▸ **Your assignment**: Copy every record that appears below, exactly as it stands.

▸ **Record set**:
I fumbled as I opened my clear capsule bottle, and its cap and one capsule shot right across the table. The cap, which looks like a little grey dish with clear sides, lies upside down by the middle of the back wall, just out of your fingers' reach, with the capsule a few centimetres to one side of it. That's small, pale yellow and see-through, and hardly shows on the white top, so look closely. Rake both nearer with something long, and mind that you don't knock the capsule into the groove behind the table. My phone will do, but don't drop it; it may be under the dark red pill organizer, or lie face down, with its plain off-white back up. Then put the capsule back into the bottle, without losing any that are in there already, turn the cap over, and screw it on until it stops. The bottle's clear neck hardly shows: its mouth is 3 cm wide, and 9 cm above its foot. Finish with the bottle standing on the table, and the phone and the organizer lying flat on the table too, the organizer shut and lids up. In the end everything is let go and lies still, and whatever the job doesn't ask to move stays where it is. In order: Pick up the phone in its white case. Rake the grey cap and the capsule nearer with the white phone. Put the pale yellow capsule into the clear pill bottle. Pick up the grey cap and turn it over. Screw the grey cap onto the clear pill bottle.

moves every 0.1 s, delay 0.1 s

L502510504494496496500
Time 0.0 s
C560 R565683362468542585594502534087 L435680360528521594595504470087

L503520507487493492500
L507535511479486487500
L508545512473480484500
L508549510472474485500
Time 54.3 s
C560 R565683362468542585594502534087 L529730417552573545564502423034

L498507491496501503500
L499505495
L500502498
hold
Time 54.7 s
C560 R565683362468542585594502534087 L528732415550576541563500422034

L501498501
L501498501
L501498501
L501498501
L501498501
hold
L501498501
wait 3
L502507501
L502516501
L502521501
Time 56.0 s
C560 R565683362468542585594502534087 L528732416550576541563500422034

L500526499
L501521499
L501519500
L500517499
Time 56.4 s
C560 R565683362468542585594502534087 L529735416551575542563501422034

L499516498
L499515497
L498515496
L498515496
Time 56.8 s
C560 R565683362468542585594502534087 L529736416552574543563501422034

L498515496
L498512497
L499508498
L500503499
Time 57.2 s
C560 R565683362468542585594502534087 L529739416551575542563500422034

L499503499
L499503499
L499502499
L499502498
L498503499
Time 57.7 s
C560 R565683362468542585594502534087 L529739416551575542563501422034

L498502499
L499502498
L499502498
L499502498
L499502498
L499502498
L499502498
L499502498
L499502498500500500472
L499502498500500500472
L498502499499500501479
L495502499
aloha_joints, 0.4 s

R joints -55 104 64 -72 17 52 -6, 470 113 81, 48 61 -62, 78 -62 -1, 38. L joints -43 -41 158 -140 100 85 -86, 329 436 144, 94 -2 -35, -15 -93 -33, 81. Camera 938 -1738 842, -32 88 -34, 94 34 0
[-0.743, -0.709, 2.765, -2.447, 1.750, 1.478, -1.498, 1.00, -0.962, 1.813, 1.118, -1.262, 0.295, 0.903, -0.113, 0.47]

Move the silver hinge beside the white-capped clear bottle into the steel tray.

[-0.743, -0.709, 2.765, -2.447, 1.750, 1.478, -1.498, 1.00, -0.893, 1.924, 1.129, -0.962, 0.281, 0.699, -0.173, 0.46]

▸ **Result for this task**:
I fumbled as I opened my clear capsule bottle, and its cap and one capsule shot right across the table. The cap, which looks like a little grey dish with clear sides, lies upside down by the middle of the back wall, just out of your fingers' reach, with the capsule a few centimetres to one side of it. That's small, pale yellow and see-through, and hardly shows on the white top, so look closely. Rake both nearer with something long, and mind that you don't knock the capsule into the groove behind the table. My phone will do, but don't drop it; it may be under the dark red pill organizer, or lie face down, with its plain off-white back up. Then put the capsule back into the bottle, without losing any that are in there already, turn the cap over, and screw it on until it stops. The bottle's clear neck hardly shows: its mouth is 3 cm wide, and 9 cm above its foot. Finish with the bottle standing on the table, and the phone and the organizer lying flat on the table too, the organizer shut and lids up. In the end everything is let go and lies still, and whatever the job doesn't ask to move stays where it is. In order: Pick up the phone in its white case. Rake the grey cap and the capsule nearer with the white phone. Put the pale yellow capsule into the clear pill bottle. Pick up the grey cap and turn it over. Screw the grey cap onto the clear pill bottle.

moves every 0.1 s, delay 0.1 s

L502510504494496496500
Time 0.0 s
C560 R565683362468542585594502534087 L435680360528521594595504470087

L503520507487493492500
L507535511479486487500
L508545512473480484500
L508549510472474485500
Time 54.3 s
C560 R565683362468542585594502534087 L529730417552573545564502423034

L498507491496501503500
L499505495
L500502498
hold
Time 54.7 s
C560 R565683362468542585594502534087 L528732415550576541563500422034

L501498501
L501498501
L501498501
L501498501
L501498501
hold
L501498501
wait 3
L502507501
L502516501
L502521501
Time 56.0 s
C560 R565683362468542585594502534087 L528732416550576541563500422034

L500526499
L501521499
L501519500
L500517499
Time 56.4 s
C560 R565683362468542585594502534087 L529735416551575542563501422034

L499516498
L499515497
L498515496
L498515496
Time 56.8 s
C560 R565683362468542585594502534087 L529736416552574543563501422034

L498515496
L498512497
L499508498
L500503499
Time 57.2 s
C560 R565683362468542585594502534087 L529739416551575542563500422034

L499503499
L499503499
L499502499
L499502498
L498503499
Time 57.7 s
C560 R565683362468542585594502534087 L529739416551575542563501422034

L498502499
L499502498
L499502498
L499502498
L499502498
L499502498
L499502498
L499502498
L499502498500500500472
L499502498500500500472
L498502499499500501479
L495502499
aloha_joints, 0.4 s

R joints -55 104 64 -72 17 52 -6, 470 113 81, 48 61 -62, 78 -62 -1, 38. L joints -43 -41 158 -140 100 85 -86, 329 436 144, 94 -2 -35, -15 -93 -33, 81. Camera 938 -1738 842, -32 88 -34, 94 34 0
[-0.743, -0.709, 2.765, -2.447, 1.750, 1.478, -1.498, 1.00, -0.962, 1.813, 1.118, -1.262, 0.295, 0.903, -0.113, 0.47]

Move the silver hinge beside the white-capped clear bottle into the steel tray.

[-0.743, -0.709, 2.765, -2.447, 1.750, 1.478, -1.498, 1.00, -0.893, 1.924, 1.129, -0.962, 0.281, 0.699, -0.173, 0.46]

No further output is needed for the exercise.